Golsh explained how marketing often trumps education. “It is less about the failure of the parents and more about the systemic effects. Parents cannot compete with the scale and recurrence of marketing and expose children on TV, YouTube, gaming apps, or billboard. This is a policy issue, which requires strong regulation on advertisements for the purpose of children, which is equal to advertising.

Policy experts say that steps that can reduce children’s marketing risk from legal sanctions on targeted advertisements and strict limitations during children’s programming, plain-packaging and warning for harmful products, but are widely different in implementation countries and rely on many voluntary industry codes which have been unqualified by public health researchers.

Indian picture

India has to face double burden, malnutrition pockets also persist, even urban centers record more weight and increasing rate of obesity in children. UNICEF and National Studies have warned that the spread of ultra-related foods, increasing income and comprehensive advertising trends and the increasing part of the national and global burden of childhood obesity can be detected by India’s large population.

Dr. “Sugar beverages in school canteens or fried foods can be banned in school canteen, but large food environment reduces these efforts.” “A child can see dozens of advertisements for chips or soda on the way to the house.

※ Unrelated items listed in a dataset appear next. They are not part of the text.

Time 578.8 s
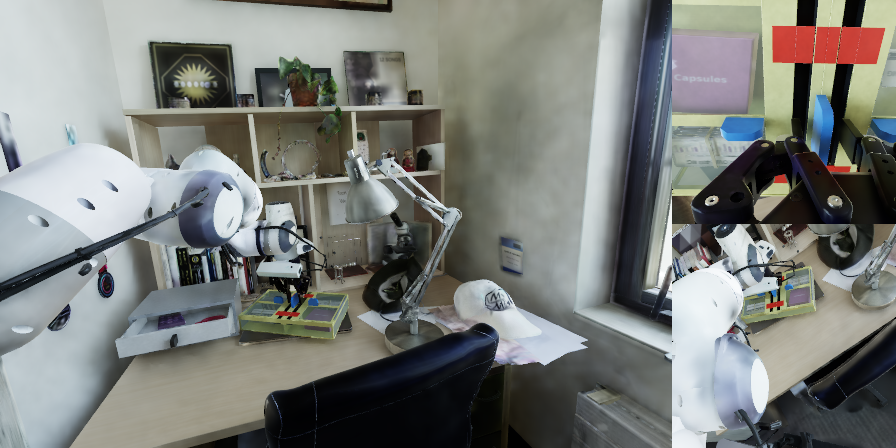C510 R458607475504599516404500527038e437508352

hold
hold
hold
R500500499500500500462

Without advertising and supporting policy on food labeling, schools alone cannot offset the power of multinational marketing campaigns.”

Both doctors argued for a multi-dimensional approach. Strong regulation of child-directed marketing, clear front-off-pack labeling, public education campaign that reach parents and children, and healthy schools reach food policies. Dr. Kanjia suggested legal warning on particularly harmful products; Public-health advocates recommend a purpose of children in broadcasts and digital platforms to restrict advertisements, closure flaws in voluntary codes and invest in community nutritional programs. The evidence review suggests that when governments reduce the risk of children for unhealthy food marketing, it declines in exposure and often related purchasing behavior.

“When every screen shouts pizza, soda, and fries, how long does ‘childhood’ itself become a health risk category?” Dr. Asked Kanjia. “If these trends continue, we take the same risk.”

If policy makers, teachers and families do not work together, doctors have warned, the next generation risks are being potentially defined more than healing metabolic risk, a result that should stop the decades of public health work.